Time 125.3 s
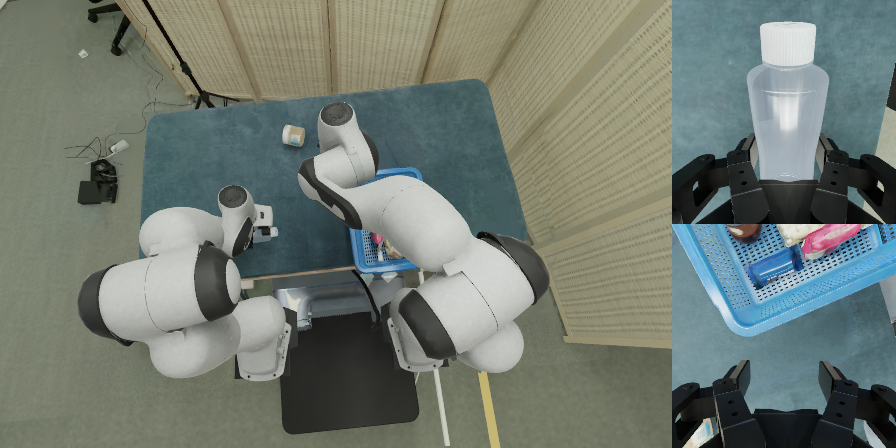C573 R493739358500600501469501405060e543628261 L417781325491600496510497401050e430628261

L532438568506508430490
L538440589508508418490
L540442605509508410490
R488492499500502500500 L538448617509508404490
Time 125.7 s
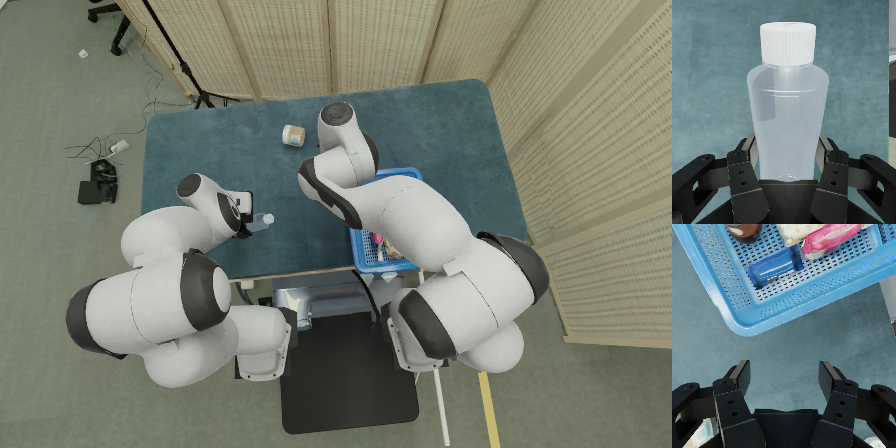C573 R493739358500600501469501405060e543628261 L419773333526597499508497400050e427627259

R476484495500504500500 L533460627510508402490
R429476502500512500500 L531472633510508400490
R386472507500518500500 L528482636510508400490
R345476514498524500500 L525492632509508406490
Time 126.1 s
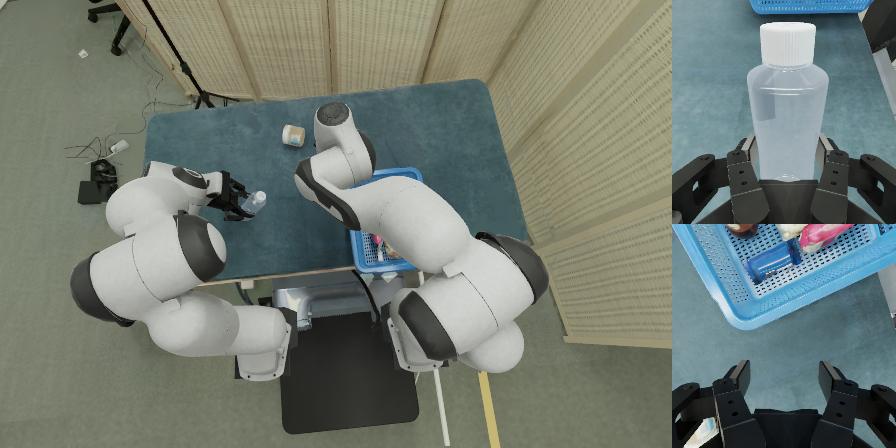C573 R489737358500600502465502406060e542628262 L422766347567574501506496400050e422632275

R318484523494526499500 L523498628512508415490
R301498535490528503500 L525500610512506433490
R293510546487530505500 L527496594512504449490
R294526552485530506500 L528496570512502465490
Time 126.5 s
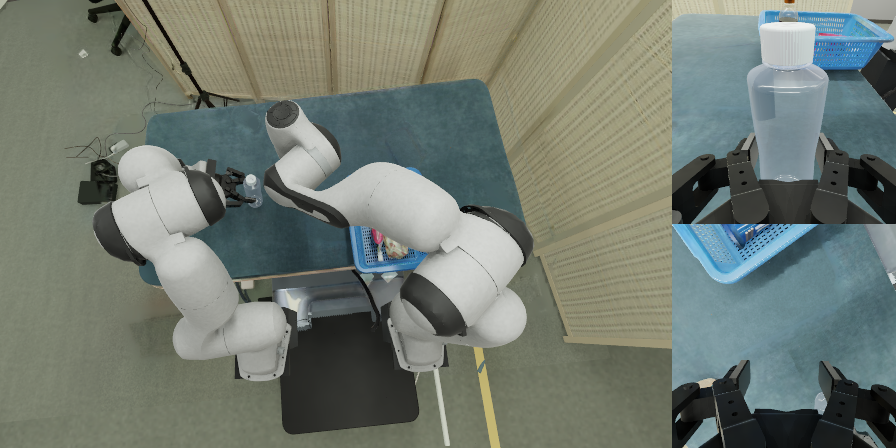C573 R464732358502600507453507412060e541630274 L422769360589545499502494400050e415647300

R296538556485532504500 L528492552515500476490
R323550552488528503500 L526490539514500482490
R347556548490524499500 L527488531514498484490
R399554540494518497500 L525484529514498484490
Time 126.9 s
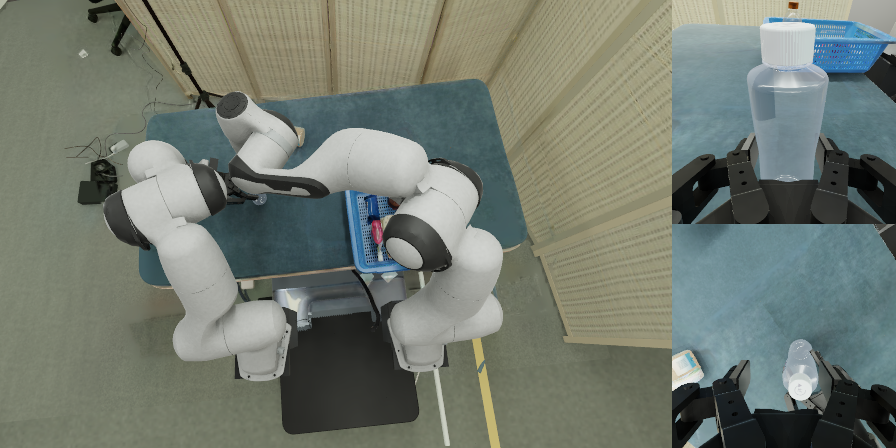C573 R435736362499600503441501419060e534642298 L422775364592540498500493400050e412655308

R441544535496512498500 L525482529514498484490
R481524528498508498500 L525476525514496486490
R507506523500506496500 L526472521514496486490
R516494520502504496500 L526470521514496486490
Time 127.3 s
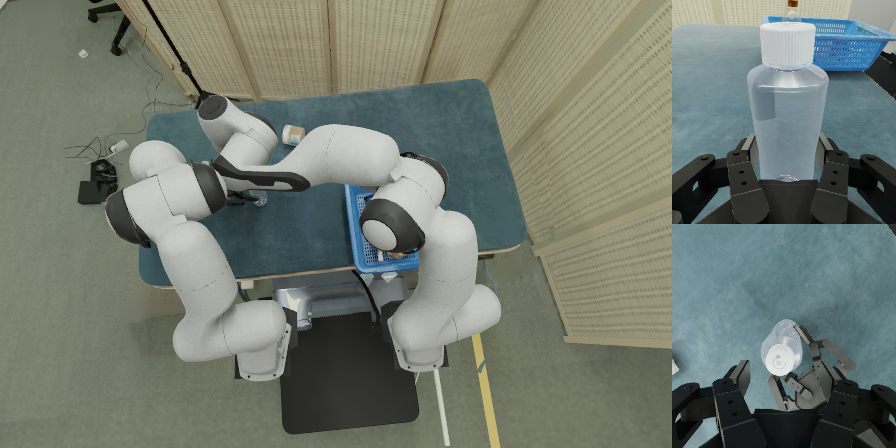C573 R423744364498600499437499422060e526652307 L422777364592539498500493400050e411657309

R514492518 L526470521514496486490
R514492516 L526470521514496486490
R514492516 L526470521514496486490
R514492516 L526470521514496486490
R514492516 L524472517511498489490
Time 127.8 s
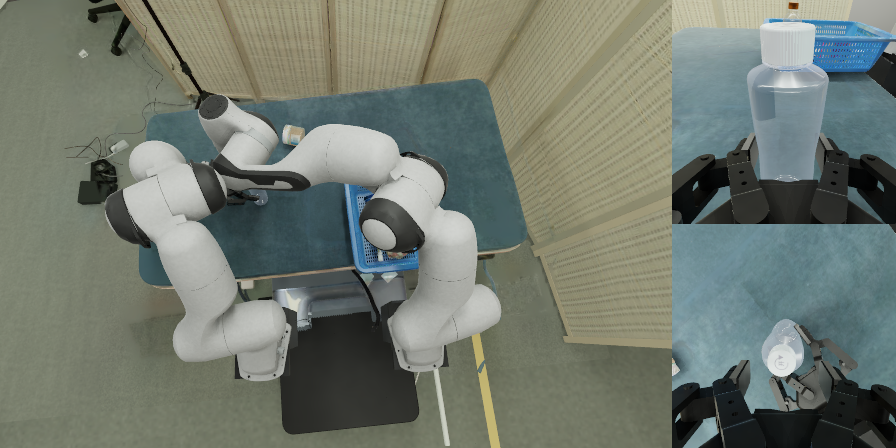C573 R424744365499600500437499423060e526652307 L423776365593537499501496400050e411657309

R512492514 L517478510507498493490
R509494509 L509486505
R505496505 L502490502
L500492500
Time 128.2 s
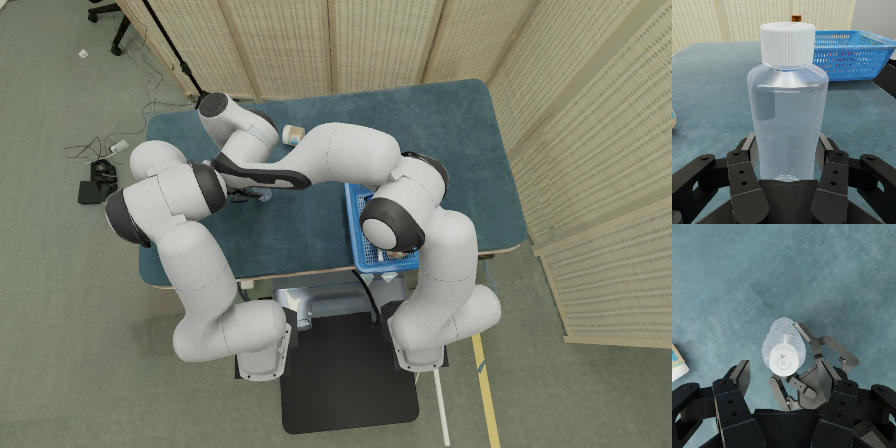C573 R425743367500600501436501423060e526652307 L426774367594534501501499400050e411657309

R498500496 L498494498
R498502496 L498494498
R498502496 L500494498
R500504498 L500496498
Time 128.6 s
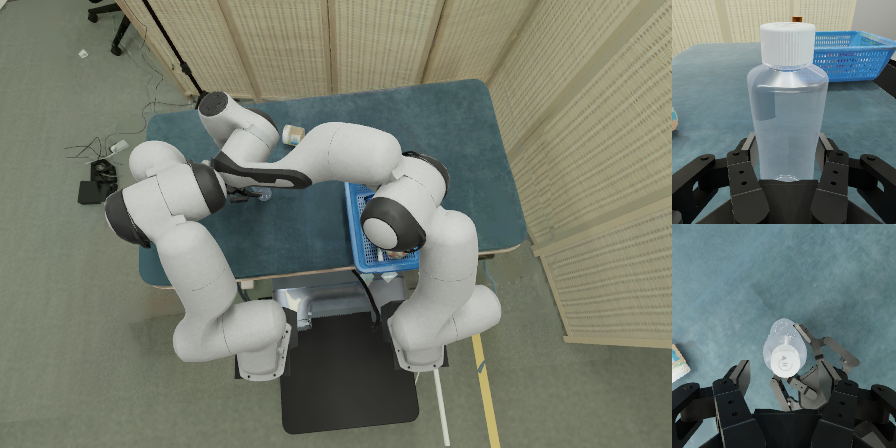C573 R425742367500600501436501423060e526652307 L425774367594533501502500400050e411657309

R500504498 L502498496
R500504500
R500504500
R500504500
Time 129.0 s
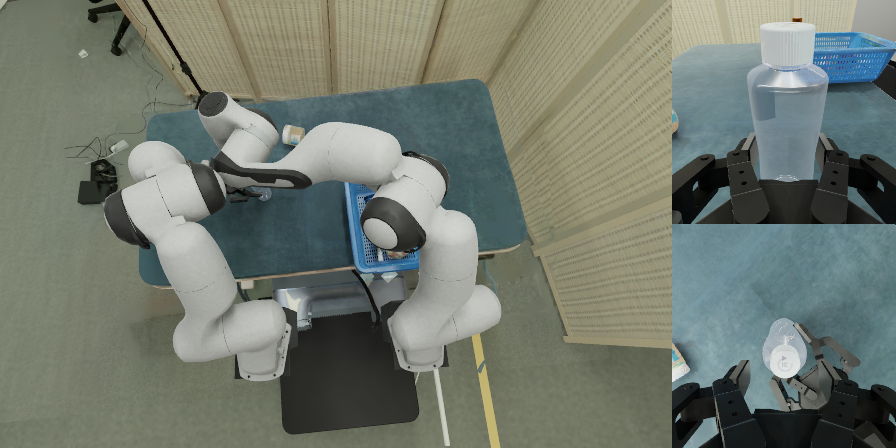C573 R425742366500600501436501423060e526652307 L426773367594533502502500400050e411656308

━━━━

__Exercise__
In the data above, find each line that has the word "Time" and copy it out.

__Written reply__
Time 125.3 s
Time 125.7 s
Time 126.1 s
Time 126.5 s
Time 126.9 s
Time 127.3 s
Time 127.8 s
Time 128.2 s
Time 128.6 s
Time 129.0 s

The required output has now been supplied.